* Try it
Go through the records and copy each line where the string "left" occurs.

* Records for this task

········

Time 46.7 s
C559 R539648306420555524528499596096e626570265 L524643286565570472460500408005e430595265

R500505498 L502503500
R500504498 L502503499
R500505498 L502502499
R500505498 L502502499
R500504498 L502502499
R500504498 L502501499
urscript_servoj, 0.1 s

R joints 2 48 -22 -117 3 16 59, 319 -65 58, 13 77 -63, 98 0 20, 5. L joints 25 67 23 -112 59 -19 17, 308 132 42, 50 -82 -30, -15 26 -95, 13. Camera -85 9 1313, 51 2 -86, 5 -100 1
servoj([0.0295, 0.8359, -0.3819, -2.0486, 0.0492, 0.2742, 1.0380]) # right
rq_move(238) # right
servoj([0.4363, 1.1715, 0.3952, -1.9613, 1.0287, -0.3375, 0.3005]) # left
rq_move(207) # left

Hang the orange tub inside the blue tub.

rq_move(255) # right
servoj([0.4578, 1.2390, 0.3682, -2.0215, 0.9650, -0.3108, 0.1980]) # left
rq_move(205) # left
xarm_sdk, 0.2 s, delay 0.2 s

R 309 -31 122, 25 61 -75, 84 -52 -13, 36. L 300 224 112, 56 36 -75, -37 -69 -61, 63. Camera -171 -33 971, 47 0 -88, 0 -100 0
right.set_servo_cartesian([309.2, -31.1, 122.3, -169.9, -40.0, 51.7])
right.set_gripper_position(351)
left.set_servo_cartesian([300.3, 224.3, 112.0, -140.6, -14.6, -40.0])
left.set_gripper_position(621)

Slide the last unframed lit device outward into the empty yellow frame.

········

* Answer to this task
servoj([0.4363, 1.1715, 0.3952, -1.9613, 1.0287, -0.3375, 0.3005]) # left
rq_move(207) # left
servoj([0.4578, 1.2390, 0.3682, -2.0215, 0.9650, -0.3108, 0.1980]) # left
rq_move(205) # left
left.set_servo_cartesian([300.3, 224.3, 112.0, -140.6, -14.6, -40.0])
left.set_gripper_position(621)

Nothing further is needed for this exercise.